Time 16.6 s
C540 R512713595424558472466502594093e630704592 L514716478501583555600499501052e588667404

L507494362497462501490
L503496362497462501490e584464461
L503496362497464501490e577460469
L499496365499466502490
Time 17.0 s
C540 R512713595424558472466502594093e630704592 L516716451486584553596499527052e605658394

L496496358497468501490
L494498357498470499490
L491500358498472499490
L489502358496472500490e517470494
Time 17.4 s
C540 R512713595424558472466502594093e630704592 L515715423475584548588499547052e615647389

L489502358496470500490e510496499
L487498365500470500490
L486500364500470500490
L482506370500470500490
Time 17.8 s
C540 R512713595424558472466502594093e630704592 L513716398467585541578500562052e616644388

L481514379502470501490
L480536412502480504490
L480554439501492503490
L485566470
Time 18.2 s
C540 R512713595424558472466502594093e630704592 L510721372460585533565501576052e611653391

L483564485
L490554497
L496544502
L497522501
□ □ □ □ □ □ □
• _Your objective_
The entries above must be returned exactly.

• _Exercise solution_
Time 16.6 s
C540 R512713595424558472466502594093e630704592 L514716478501583555600499501052e588667404

L507494362497462501490
L503496362497462501490e584464461
L503496362497464501490e577460469
L499496365499466502490
Time 17.0 s
C540 R512713595424558472466502594093e630704592 L516716451486584553596499527052e605658394

L496496358497468501490
L494498357498470499490
L491500358498472499490
L489502358496472500490e517470494
Time 17.4 s
C540 R512713595424558472466502594093e630704592 L515715423475584548588499547052e615647389

L489502358496470500490e510496499
L487498365500470500490
L486500364500470500490
L482506370500470500490
Time 17.8 s
C540 R512713595424558472466502594093e630704592 L513716398467585541578500562052e616644388

L481514379502470501490
L480536412502480504490
L480554439501492503490
L485566470
Time 18.2 s
C540 R512713595424558472466502594093e630704592 L510721372460585533565501576052e611653391

L483564485
L490554497
L496544502
L497522501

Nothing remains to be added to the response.